House Republicans Face Division and Turmoil in Presidential Election
WASHINGTON (CNN) – As dangerous global crises continue to unfold in Israel and Ukraine, House Republicans must work to repair the deep divisions within their conference if they hope to elect a new president. Majority Leader Steve Scalise and Judiciary Committee Chairman Jim Jordan, the two declared candidates, will need to demonstrate their ability to control or co-opt the hardliners who ousted Kevin McCarthy last week. The party’s dysfunction is making the United States look like a failing superpower that cannot govern itself, let alone lead in a world in turmoil.
Republicans are set to hold secret internal elections this Wednesday to determine their presidential candidate. However, despite the severity of external events, the party remains mired in endless internal conflict. Serious doubts persist about whether Scalise or Jordan can obtain the necessary overwhelming support from the Republican conference in an eventual floor vote.
The House GOP’s dysfunction is not only hindering their ability to respond to global crises but also jeopardizing the country’s ability to avoid another government shutdown, scheduled for next month. The minuscule Republican majority in the House means that a presidential candidate can only lose four Republican votes and still win the gavel in a House-wide vote. Democrats, refusing to save McCarthy from a revolt by eight hardliners last week, have nominated their leader, Hakeem Jeffries of New York, as their candidate for House speaker.
House Republicans met on Tuesday night as Jordan and Scalise made their arguments. The situation remains tense, with some lawmakers expressing uncertainty about either candidate’s chances. Rep. David Valadao of California said it could be difficult for Scalise or Jordan to win outright, while Rep. Mike Garcia of California put the chances of selecting a new speaker at 50%. Rep. Kat Cammack of Florida went even further, stating that “no one is close to 217,” the number needed to secure the speakership.
The division within the Republican Party reflects a fundamental ideological fault line. Far-right Republicans are demanding massive spending cuts, failing to recognize the need for compromise due to Democratic control of the White House and Senate. McCarthy’s fall from the speakership occurred after he used Democratic votes to pass a stopgap bill to keep the government open, fearing the political ramifications of a shutdown.

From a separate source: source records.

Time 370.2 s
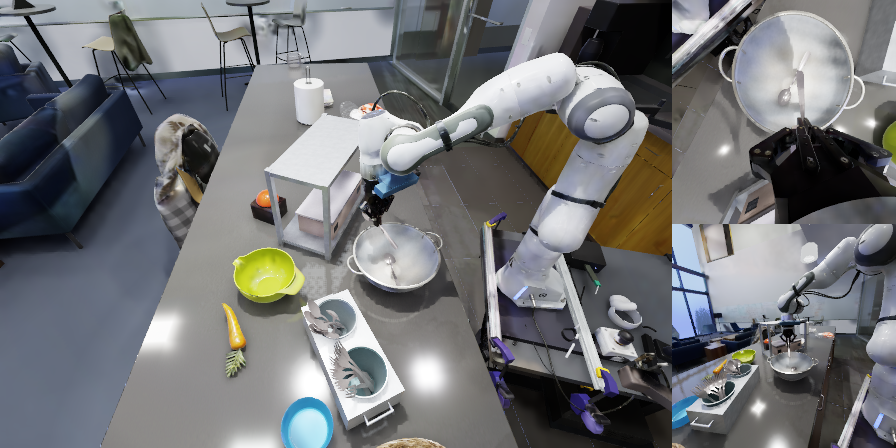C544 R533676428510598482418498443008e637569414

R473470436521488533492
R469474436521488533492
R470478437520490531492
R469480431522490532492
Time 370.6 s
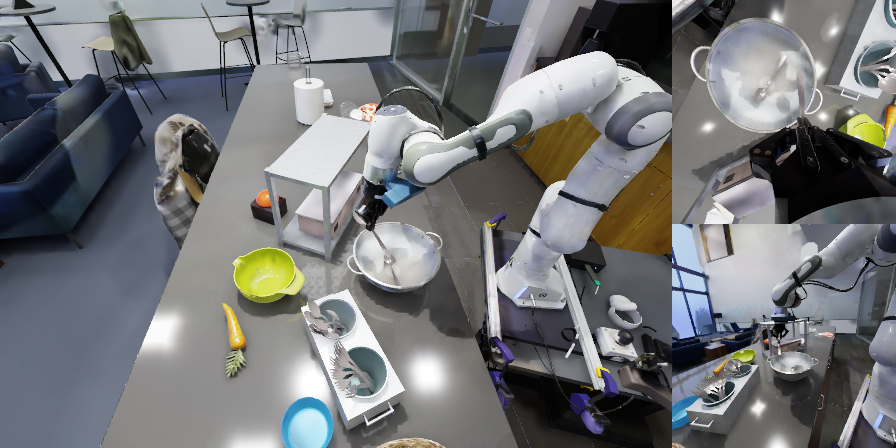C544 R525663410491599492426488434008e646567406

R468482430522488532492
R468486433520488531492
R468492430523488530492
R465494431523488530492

The question now is whether Scalise or Jordan can rally enough support before the floor vote, which could take place as early as Wednesday. Republicans are conducting the initial process behind closed doors to avoid a public display of disorder, as seen during the 15 rounds of voting that McCarthy needed to secure the top job in January. They will debate and vote on a proposed change to conference rules to raise the threshold for winning the nomination, as part of an effort to avoid similar theatrical proceedings.
Both Jordan and Scalise pledged to support each other if they become the nominee, lawmakers said after Tuesday’s candidate forum. While Jordan has the endorsement of former President Donald Trump, Scalise is seen as a more moderate choice and has a track record of fundraising success. However, if neither candidate gains enough support, a compromise candidate could emerge.

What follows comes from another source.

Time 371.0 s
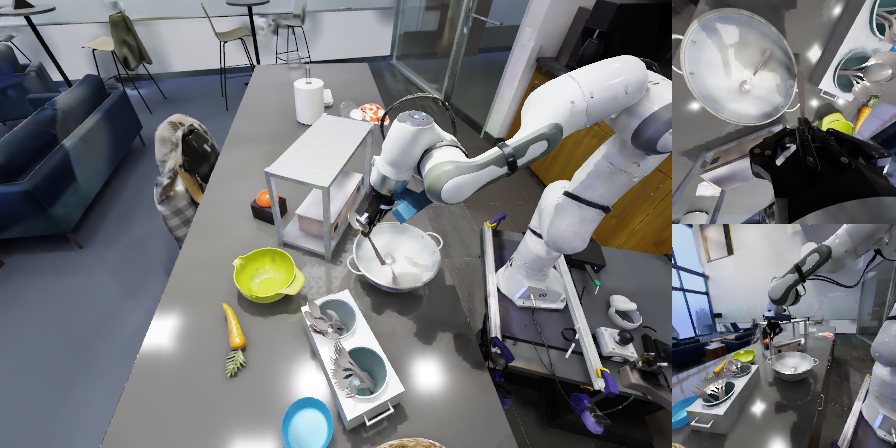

Regardless of who becomes the next speaker, they will face relentless pressure from a divided balance of power in Washington and a Republican Party that has struggled to provide long-term governance. The victor will also have to decide whether to change the rule allowing any member to call a vote to remove the president, something McCarthy offered to hardliners earlier this year.
Time is running out for House Republicans to unite and address both internal divisions and pressing global issues. Failure to do so will not only undermine the country’s ability to respond effectively to crises but also further expose the dysfunction of the Republican Party, which could have detrimental effects on their chances in next year’s elections.